Those things are delicious.
Thanks for the scientific comment, CTP.
You said you're going to give us some extra video, right?
Yeah.
Sharp, sharp beaks.
We'll show the real thing edited in all swiftly.
Yeah, you can see the 3D movie.
You can actually just check it out on my website, too.
I don't know the link.
Just Google it.
You'll find it.
It's on your membership site.
Nine to nine per month.
You can look at it.
Yeah.
You'll find Dr. Andy's.
You have to be 18 or older.
You might find his porn video from 20 years ago.
You might find science.
Who knows what you'll find.
I forgot you did that.
Dr. Andy Galpin.
So some of the interesting things about this is if you see the black sort of dots.
Yes.
If you're listening to audio, pause.
There are black dots.
Right.
For the audio.
Many, many.
These are the nuclei.
And so what we're actually able to do is count how many nuclei you have.
Now, Chris, as the astute former scientist and strength coach you are.
I was a former scientist.
If you have a bunch of nuclei, what's that matter?
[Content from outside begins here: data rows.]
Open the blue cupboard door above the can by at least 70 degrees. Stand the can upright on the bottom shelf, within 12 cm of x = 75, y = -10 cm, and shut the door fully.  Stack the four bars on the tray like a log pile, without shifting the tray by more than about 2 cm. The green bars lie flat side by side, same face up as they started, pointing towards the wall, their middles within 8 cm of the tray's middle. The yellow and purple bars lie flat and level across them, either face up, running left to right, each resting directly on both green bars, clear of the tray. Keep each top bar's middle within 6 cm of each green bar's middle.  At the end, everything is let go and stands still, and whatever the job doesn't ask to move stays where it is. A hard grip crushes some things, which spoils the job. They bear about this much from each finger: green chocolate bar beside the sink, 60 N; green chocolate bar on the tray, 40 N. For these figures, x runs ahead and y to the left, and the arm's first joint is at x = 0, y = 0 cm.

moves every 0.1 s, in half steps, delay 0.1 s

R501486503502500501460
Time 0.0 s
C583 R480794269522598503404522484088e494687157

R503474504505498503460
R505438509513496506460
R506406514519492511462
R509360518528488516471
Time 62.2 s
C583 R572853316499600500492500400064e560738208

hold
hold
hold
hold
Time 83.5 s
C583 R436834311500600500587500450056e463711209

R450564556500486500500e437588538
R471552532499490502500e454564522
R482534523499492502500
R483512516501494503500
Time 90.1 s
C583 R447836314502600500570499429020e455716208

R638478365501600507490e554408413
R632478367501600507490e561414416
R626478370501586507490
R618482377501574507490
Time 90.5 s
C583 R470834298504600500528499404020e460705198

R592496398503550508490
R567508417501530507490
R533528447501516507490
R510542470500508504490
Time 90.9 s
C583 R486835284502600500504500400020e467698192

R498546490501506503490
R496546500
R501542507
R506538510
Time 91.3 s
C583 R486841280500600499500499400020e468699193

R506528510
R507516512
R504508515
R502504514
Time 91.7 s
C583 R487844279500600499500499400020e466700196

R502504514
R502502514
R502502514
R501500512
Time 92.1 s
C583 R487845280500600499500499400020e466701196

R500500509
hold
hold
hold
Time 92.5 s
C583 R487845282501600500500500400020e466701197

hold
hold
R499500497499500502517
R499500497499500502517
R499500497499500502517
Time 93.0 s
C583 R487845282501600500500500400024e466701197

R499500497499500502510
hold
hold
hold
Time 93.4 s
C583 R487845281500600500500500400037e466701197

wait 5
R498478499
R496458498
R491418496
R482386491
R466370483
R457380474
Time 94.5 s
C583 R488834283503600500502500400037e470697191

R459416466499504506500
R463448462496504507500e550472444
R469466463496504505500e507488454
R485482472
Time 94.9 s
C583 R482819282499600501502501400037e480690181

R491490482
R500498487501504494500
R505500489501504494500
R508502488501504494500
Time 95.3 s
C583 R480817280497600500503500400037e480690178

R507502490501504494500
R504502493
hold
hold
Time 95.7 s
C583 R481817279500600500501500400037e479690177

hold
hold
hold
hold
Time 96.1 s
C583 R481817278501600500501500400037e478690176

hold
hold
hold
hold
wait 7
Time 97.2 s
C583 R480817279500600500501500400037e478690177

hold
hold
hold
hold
I would think that there's a lot more communication and handling of information than otherwise would be going on.
Absolutely.
So in terms of training, if I have more nuclei, I can do things like recover better.
Because I have more control center.
I can do different types of training and get better responses because I have more regulation.
And more coordinated effort to do these things that need to get done.
Exactly.
Things are more efficient.
Recovery happens faster.
All this stuff.
And so I wasn't really surprised when we started to find these MMA fighters that simply started having more of these mononuclei.
The case he does?
Your brother?
Yeah, yeah.
Well.
Nothing.
He's working on it.
His brother's working on it.
Right.
So it actually gets hyper-detailed past this. brother yeah yeah well nothing he's working on it his brother's working on it right so it was also
what it actually gets hyper detailed past this um doug and i were talking about some of the stuff
earlier but even the shape of the nuclei you can see some of them are circular um like that sure
yeah nice circle some are long some of them are long that all means something right the shape of
them um we talked about the location.
So this image doesn't show it, but you've got to realize that some of these nuclei are on the outside,
and the movie will show this well.
Some of them are in the middle.
What we know now is when the nuclei start going to the middle, the fiber is about to die.
I don't know why that's happening, but we know that that's a relationship.
Young, old, strength-trained, non- non-strength trained, this is all different.
So the actions are different in them.
So what we're trying to do is figure out, again, what makes these elite-level athletes different.
And we're starting to see it at this single-fiber, single-cell level.
So the more nuclear becoming present, you're observing that.
And then also I think what's interesting is when these athletes have a period of detraining, they go away. Are you observing any kind of effect when they are
going away? They're not training, they're getting a change, and they come back to training.
What happens because of all these nuclei?
Let me bring out my model again. Okay, now, yeah, it's a classic idea of muscle memory.
So if I were to do a gain phase, right, if I joined a six-month muscle challenge, right?
You should because this jacket is very loose on you.
Wow.
Yeah, come on.
Wow, you're hitting my lap.
I'm in your lap.
I'm calling you gainsless.
Right?
Just joking, Andy.
So if you were to do a bunch of training, this fiber would get thicker.
Okay?
It gets bigger.
Well, that's a problem because each one of these nuclei can only control so much.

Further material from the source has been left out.